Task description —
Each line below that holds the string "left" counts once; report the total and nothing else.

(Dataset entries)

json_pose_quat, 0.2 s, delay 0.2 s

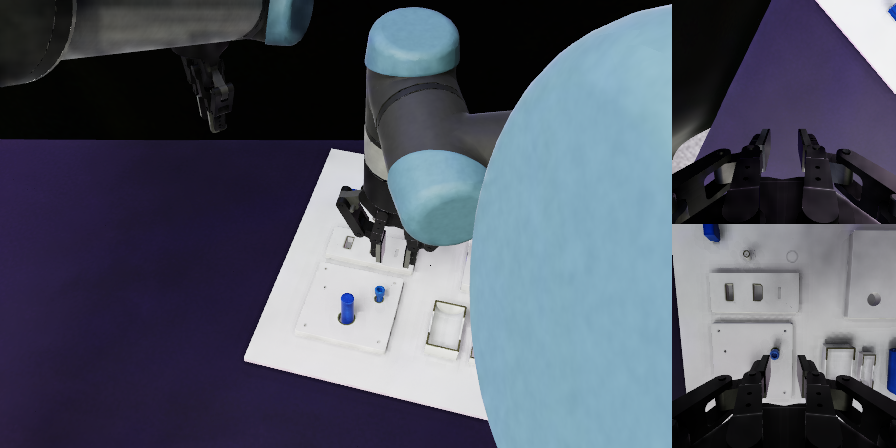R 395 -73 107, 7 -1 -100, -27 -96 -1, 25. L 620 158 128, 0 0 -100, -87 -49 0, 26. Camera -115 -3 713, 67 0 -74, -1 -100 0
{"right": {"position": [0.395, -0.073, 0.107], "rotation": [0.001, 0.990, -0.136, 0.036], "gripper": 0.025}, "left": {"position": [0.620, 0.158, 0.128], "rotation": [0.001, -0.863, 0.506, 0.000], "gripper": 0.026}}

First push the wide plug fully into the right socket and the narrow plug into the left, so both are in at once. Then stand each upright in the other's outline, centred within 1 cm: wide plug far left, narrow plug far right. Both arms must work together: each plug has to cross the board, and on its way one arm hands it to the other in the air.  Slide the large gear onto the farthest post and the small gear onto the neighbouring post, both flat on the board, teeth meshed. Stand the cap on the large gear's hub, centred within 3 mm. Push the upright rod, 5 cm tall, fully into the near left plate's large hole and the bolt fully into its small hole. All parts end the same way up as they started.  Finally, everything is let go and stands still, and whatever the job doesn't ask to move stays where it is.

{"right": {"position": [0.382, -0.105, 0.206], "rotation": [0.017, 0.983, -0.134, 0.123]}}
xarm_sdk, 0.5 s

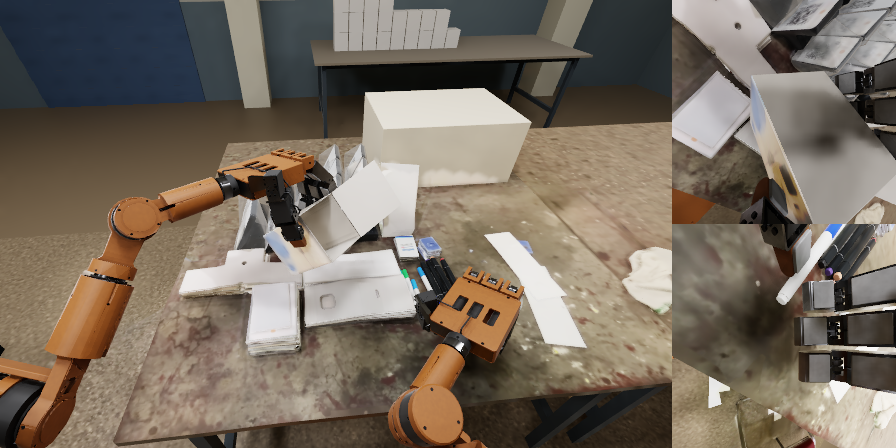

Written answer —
2